What you need to know about laser tube cutting
When fabricators think about fiber laser cutting technology, they might think of high-speed cutting first. That might be true, but when it comes to tube cutting, speed is relative. It's more about the time it takes to process a tube to meet specifications than actual cutting speed on the tube. Photos courtesy of BLM Group USA Corp.
Editor's Note: This article is adapted from a presentation made at The FABRICATOR's Leadership Summit at the FMA Annual Meeting in Nashville on March 6, 2019.
Most metal fabricators have a strong understanding of what fiber laser cutting technology has done for flat sheet processing, but just what has the fiber laser done for tube cutting? Quite a bit, actually.

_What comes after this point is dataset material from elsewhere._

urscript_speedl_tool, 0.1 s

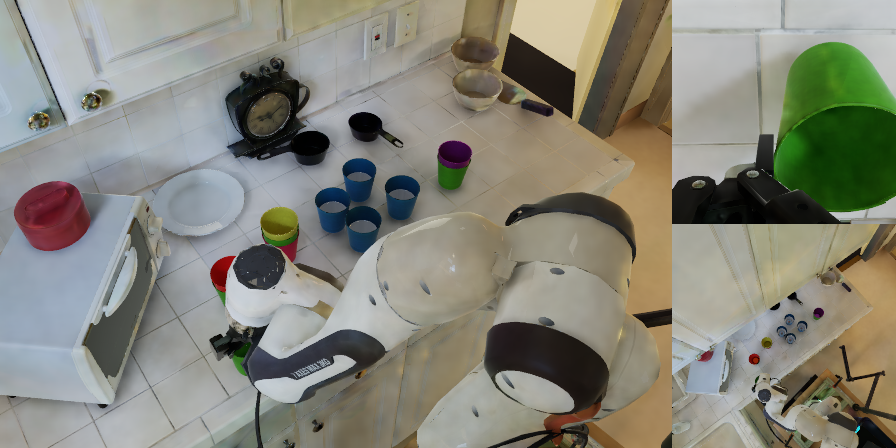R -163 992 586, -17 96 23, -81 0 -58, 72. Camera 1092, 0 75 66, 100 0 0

Some things are quite noticeable. The laser "generator" on a fiber laser is much smaller when compared to a traditional CO2 resonator. In fact, the fiber laser is created by banks of diodes that are put together in a briefcase-size module that can range in power from 600 to 1,500 watts. Multiple modules are spliced together to create the final powered resonator, which is typically the size of a small filing cabinet. The light generated is channeled and amplified through fiber-optic cable. When the light exits the fiber-optic cable, it is the same that is was upon being generated with no loss of power or quality. It is then adjusted and focused for the type of material to be cut.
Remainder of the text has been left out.